Evernote: Remembering Everything with PagerDuty

EVERNOTE-Head-Shot
Alexei Rodriguez, VP of Operations

“PagerDuty makes sure the correct people are always contacted.”

Evernote is an application that lets you take notes, save webpages, and capture photos from your mobile device or computer. When you add content to Evernote, it is automatically synchronized to your other devices and can be shared with an online community. Because Evernote is focused on synchronizing data across devices, it’s imperative that the company limits potential data loss caused by downtime.

Early Evernote Challenges

Evernote’s users are mapped to specific servers across the world. If an outage occurs, it could put the content of up to 200,000 users in danger of being lost. Such a disaster could be irreparable, leading to a mass exodus of users. “It is very important for us to know when a crash happens so we can react appropriately and recover as quickly as possible,” says Alexei Rodriguez, Vice President of Operations at Evernote.

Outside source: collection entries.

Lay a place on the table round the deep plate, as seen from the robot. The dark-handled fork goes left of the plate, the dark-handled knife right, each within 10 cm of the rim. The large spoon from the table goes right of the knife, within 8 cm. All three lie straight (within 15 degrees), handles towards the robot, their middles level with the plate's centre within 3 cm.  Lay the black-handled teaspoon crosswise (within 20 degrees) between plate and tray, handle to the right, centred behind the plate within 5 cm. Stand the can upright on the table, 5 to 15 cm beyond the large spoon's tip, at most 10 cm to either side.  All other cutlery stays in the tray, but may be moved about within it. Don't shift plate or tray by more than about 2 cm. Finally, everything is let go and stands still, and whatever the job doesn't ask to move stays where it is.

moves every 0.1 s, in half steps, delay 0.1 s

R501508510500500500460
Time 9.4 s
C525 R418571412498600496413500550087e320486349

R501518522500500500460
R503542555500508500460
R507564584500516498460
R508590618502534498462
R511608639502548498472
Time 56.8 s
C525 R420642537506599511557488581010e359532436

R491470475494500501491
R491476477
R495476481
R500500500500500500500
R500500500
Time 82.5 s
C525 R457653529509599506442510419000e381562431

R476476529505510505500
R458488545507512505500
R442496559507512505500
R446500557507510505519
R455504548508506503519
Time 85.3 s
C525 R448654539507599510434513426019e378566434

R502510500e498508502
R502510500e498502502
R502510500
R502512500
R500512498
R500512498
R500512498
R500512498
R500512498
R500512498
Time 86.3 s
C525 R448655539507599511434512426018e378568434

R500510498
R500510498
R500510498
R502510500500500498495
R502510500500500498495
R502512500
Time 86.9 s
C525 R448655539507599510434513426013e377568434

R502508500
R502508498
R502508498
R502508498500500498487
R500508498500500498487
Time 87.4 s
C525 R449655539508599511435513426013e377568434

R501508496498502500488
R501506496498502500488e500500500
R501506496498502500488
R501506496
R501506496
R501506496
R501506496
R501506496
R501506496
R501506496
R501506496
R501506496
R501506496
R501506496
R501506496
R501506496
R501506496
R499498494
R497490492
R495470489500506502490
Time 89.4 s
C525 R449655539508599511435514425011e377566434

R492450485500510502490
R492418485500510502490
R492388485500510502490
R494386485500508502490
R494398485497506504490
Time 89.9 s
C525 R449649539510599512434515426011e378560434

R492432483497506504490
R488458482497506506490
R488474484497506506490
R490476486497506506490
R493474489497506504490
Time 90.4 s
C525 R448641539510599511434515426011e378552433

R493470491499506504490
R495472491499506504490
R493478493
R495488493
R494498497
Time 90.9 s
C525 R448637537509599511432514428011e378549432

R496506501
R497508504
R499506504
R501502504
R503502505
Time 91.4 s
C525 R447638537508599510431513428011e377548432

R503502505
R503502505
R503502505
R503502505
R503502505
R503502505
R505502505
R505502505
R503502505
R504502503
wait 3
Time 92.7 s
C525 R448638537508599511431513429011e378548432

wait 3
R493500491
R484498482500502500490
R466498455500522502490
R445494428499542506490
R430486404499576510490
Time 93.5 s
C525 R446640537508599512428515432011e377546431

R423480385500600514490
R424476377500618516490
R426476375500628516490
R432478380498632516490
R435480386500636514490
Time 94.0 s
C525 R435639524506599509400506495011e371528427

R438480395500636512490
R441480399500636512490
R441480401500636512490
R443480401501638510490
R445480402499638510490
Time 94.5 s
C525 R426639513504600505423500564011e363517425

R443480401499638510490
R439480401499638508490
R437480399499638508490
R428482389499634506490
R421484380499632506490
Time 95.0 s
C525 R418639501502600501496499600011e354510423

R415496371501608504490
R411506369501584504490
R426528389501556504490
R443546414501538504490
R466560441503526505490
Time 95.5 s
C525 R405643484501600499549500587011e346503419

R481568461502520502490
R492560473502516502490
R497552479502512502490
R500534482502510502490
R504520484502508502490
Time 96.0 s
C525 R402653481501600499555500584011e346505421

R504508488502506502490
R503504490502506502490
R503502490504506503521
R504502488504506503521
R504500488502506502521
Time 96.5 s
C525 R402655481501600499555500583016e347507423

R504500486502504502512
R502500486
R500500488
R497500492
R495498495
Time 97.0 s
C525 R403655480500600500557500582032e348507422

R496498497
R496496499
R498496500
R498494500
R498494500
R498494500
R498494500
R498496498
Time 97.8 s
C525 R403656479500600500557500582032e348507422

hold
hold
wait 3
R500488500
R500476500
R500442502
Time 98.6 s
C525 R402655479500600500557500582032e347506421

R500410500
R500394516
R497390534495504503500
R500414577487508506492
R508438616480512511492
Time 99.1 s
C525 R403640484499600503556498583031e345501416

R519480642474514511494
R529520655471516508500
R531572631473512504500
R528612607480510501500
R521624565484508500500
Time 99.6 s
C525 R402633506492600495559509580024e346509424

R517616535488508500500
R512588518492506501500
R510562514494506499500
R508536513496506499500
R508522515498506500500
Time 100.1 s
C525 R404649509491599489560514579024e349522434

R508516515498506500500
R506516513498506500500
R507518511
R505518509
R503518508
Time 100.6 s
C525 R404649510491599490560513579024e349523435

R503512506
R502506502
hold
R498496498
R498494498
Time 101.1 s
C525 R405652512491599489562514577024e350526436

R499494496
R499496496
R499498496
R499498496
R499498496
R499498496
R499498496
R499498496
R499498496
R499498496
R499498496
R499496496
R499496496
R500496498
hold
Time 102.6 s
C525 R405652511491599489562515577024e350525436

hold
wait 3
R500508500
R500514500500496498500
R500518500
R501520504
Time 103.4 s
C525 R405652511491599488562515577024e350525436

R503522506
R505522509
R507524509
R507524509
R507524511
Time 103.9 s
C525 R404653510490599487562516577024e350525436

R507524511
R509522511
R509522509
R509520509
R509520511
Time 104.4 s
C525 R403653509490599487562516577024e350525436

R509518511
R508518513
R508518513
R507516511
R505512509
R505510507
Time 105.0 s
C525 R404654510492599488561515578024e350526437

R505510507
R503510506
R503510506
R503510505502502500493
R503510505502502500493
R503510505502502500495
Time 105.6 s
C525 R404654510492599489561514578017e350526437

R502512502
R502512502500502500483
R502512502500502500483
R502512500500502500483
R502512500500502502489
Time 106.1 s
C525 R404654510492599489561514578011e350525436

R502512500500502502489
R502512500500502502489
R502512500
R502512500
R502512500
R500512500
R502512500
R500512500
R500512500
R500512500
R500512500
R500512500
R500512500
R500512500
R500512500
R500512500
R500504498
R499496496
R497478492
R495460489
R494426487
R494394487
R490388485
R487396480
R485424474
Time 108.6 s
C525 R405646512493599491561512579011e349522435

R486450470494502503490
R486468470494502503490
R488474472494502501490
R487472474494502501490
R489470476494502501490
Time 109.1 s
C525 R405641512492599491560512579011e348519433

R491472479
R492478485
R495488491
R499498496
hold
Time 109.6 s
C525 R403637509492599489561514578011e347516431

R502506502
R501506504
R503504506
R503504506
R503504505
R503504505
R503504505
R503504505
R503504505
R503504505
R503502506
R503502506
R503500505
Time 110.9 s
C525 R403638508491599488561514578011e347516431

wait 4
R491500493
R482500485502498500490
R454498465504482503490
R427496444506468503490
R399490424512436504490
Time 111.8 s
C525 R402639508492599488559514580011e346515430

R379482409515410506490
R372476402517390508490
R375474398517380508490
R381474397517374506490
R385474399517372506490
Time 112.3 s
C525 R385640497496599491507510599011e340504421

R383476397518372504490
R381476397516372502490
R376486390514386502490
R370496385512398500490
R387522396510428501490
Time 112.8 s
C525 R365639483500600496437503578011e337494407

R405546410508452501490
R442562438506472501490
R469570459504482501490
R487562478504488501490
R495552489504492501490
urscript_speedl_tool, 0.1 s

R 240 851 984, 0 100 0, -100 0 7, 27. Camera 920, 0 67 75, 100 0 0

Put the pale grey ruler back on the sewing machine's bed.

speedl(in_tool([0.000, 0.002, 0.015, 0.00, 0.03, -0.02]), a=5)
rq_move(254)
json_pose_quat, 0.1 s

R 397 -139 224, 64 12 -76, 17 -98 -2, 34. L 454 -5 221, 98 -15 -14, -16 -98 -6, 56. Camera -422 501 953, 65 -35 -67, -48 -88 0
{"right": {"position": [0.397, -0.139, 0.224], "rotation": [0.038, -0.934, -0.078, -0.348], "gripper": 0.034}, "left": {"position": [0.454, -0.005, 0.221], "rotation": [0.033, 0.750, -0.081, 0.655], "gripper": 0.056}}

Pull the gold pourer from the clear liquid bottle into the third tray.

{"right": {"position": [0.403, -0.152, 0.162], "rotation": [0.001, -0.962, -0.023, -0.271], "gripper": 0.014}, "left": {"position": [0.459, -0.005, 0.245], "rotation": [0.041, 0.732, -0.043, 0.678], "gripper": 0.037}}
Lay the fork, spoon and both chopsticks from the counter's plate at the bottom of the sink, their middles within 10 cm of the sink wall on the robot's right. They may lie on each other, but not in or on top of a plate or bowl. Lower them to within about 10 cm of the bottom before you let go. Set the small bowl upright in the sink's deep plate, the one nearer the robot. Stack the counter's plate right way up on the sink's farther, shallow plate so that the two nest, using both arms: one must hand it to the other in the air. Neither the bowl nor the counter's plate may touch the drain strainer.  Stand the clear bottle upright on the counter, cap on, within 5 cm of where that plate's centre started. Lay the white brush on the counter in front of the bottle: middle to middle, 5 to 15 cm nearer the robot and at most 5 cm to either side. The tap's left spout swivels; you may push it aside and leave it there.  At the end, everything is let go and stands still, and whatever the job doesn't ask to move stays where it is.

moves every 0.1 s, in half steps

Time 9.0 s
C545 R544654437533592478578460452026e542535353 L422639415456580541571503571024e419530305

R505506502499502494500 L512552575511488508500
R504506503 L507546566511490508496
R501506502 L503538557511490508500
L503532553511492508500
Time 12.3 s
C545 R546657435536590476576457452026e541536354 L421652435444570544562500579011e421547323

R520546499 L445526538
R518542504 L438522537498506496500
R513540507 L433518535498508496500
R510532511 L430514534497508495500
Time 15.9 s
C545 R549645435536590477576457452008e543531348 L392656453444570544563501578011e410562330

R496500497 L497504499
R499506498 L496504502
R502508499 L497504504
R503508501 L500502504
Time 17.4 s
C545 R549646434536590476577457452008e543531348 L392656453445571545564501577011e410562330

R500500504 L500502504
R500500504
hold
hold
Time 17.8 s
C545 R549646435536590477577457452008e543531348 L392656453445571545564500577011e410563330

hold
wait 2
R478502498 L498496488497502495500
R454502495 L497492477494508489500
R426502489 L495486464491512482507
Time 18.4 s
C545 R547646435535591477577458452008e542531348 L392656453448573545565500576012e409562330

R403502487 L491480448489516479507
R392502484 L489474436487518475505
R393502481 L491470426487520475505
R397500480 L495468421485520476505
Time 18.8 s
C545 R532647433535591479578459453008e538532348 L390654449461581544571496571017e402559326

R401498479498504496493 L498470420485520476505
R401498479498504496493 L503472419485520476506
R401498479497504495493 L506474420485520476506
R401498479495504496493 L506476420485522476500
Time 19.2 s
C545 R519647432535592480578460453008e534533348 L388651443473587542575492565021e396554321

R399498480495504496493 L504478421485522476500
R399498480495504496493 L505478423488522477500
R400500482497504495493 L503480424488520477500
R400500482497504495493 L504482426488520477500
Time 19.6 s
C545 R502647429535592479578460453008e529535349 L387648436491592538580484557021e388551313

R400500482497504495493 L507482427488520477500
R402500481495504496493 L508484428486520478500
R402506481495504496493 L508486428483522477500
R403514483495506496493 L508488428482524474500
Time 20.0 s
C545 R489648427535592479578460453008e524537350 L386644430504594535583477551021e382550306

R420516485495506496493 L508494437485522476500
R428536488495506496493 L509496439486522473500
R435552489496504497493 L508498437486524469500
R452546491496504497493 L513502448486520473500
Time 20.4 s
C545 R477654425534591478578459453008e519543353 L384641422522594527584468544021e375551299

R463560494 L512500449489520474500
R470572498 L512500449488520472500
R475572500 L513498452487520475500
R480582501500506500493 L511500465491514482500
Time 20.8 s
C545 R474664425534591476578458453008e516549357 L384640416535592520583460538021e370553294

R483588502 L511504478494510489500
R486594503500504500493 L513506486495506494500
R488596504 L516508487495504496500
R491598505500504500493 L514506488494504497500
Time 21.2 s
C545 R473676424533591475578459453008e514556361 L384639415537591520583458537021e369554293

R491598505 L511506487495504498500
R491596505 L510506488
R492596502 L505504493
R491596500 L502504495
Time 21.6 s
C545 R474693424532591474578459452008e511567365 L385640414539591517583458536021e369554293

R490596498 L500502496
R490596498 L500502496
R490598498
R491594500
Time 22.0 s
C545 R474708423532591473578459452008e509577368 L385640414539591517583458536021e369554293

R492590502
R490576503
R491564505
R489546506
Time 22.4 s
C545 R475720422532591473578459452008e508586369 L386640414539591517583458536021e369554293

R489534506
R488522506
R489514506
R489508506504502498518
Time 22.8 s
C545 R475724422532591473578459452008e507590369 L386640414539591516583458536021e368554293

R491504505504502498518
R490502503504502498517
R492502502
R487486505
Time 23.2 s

Evernote uses Nagios, Pingdom, and Splunk to monitor its systems and services. Using multiple monitoring systems made it challenging to keep track of alerts and ensure that the right engineers are contacted every time. Each time an incident occurred, one of the monitoring systems would send an email or SMS to the on-call engineer, expecting that the engineer would acknowledge the problem. If the engineer did not respond, the monitoring system would alert the entire team or, worse, not wake up anyone at all. “We had several times when an engineer would not see an email or hear an SMS and then the alert system would contact the entire team in an attempt to wake them up. Such a scenario is painful,” Rodriguez says.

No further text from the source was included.